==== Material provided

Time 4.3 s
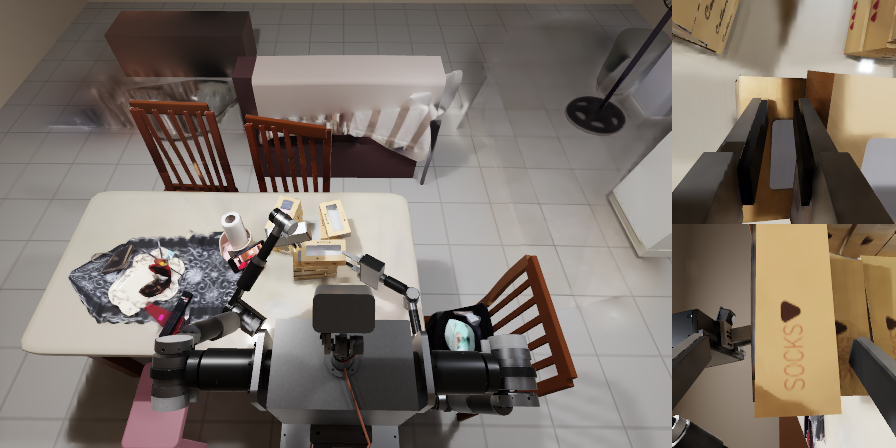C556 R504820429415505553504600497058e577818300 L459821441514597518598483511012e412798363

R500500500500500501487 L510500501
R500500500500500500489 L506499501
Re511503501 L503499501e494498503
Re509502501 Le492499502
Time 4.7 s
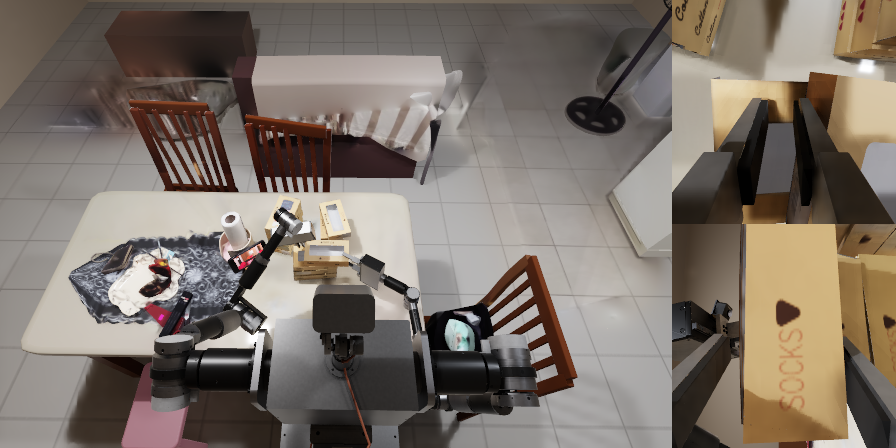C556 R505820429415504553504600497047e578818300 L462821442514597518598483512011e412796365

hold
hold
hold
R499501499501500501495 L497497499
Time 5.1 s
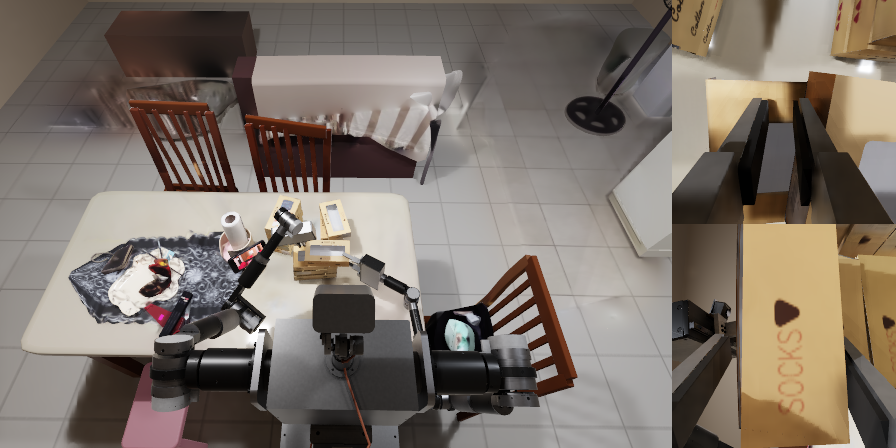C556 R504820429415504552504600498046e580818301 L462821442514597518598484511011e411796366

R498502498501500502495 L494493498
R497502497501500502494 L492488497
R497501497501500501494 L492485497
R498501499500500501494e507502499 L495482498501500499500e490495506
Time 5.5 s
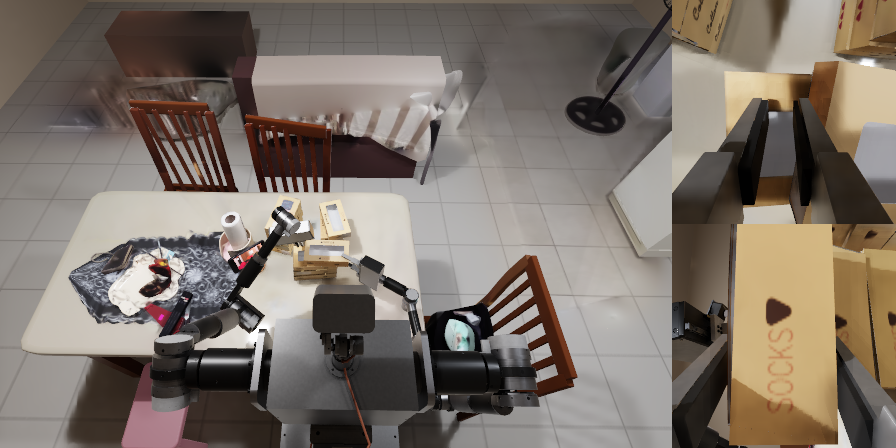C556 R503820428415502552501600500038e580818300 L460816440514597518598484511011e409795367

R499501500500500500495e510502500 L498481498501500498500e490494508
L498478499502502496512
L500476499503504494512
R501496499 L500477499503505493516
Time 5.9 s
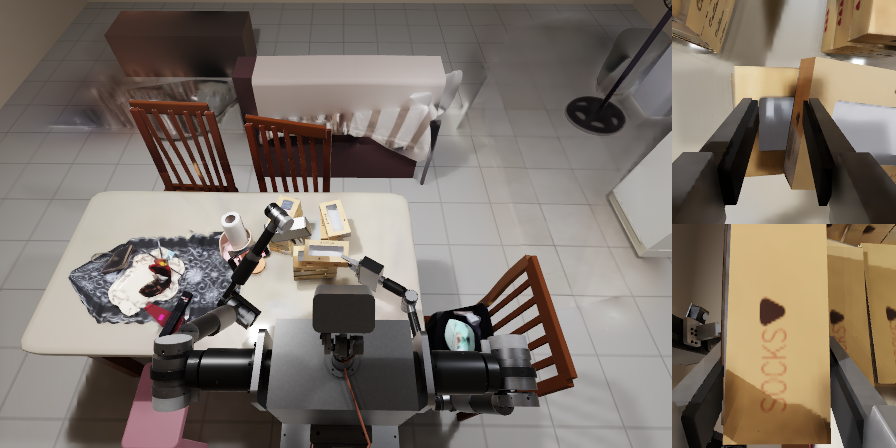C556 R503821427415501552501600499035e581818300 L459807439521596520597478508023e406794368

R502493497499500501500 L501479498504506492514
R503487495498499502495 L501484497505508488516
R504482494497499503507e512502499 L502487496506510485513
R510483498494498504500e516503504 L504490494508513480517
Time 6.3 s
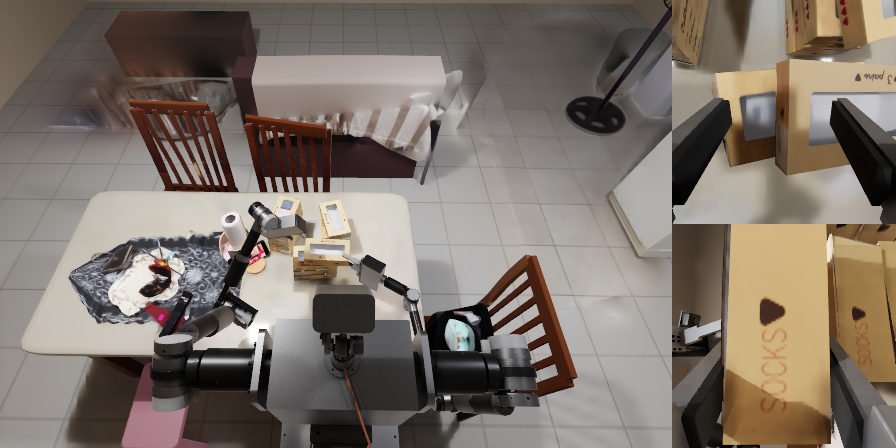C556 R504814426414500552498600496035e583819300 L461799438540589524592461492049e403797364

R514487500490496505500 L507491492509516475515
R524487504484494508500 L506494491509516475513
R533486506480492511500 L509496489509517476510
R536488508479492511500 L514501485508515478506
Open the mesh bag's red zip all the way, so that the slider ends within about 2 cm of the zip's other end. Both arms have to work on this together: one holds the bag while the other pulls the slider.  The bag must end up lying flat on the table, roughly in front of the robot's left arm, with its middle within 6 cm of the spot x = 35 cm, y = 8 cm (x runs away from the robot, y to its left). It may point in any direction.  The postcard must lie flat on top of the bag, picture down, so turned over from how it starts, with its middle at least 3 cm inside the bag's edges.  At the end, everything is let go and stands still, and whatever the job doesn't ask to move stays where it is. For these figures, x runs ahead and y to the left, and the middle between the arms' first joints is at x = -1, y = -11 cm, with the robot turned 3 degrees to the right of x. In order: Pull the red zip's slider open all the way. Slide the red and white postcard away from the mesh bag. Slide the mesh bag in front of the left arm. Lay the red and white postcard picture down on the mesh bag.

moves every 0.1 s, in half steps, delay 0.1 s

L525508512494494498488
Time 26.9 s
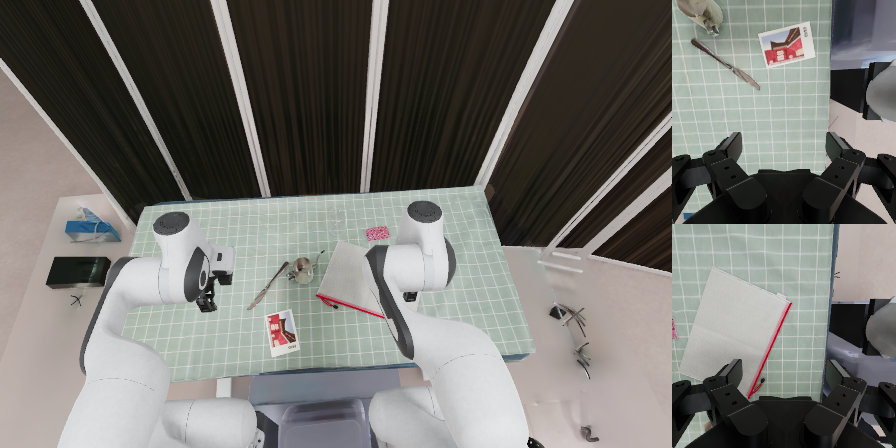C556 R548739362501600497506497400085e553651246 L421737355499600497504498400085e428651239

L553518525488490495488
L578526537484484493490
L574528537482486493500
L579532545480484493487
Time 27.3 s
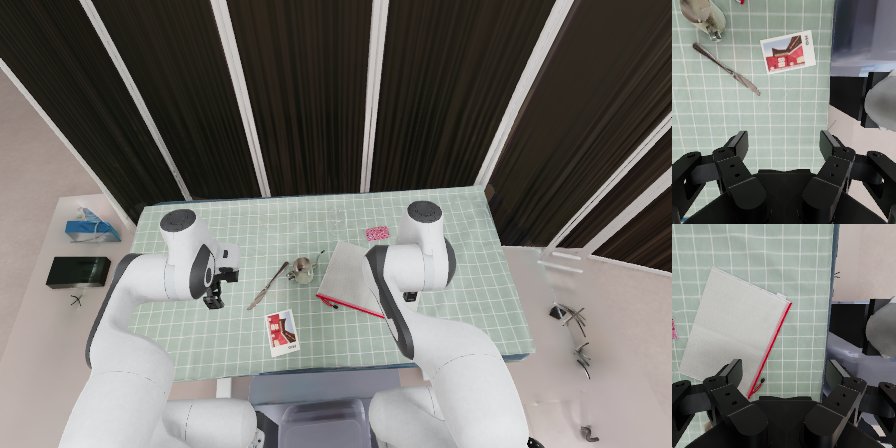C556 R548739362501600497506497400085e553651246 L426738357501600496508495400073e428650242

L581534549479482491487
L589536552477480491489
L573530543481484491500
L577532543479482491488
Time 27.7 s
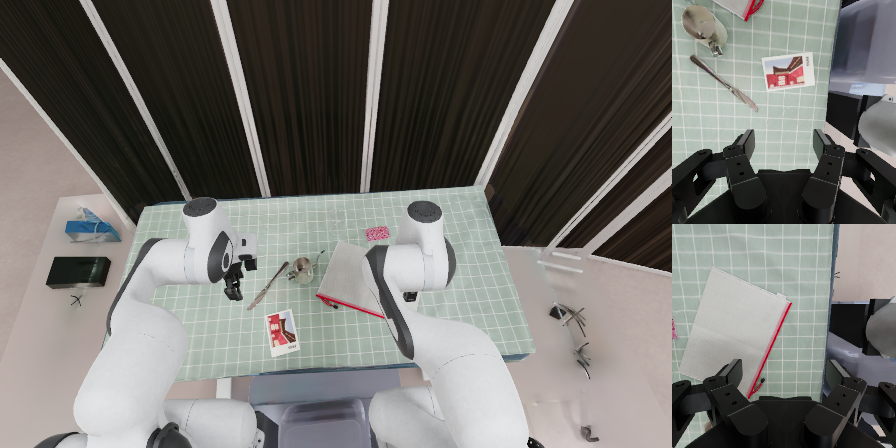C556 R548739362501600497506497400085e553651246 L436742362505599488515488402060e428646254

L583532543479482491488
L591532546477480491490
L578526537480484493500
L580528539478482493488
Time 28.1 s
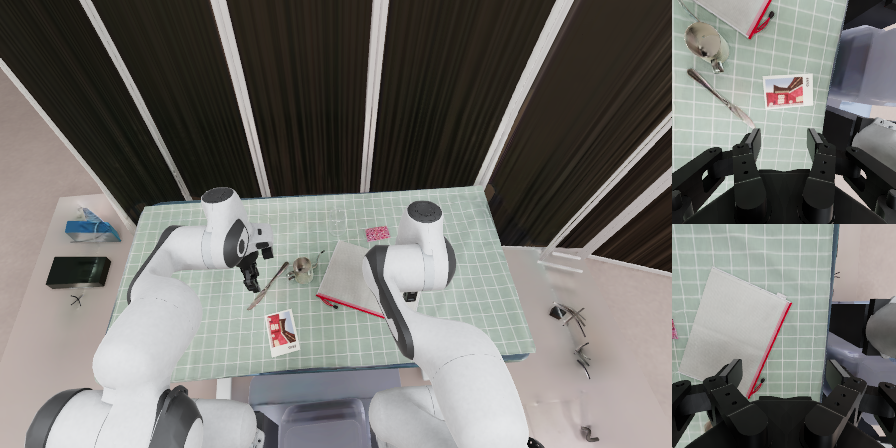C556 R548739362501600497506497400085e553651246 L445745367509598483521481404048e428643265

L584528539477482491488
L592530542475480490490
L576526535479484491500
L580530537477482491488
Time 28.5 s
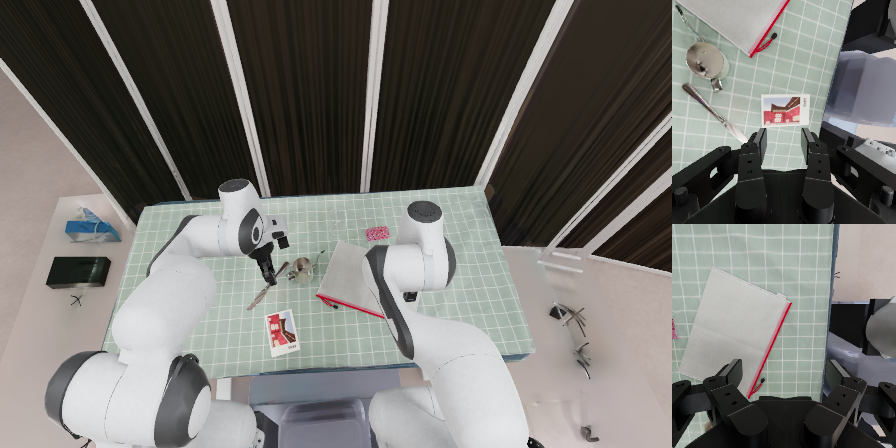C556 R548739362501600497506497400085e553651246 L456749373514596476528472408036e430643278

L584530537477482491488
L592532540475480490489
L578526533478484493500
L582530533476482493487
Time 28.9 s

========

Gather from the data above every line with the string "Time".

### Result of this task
Time 4.3 s
Time 4.7 s
Time 5.1 s
Time 5.5 s
Time 5.9 s
Time 6.3 s
Time 26.9 s
Time 27.3 s
Time 27.7 s
Time 28.1 s
Time 28.5 s
Time 28.9 s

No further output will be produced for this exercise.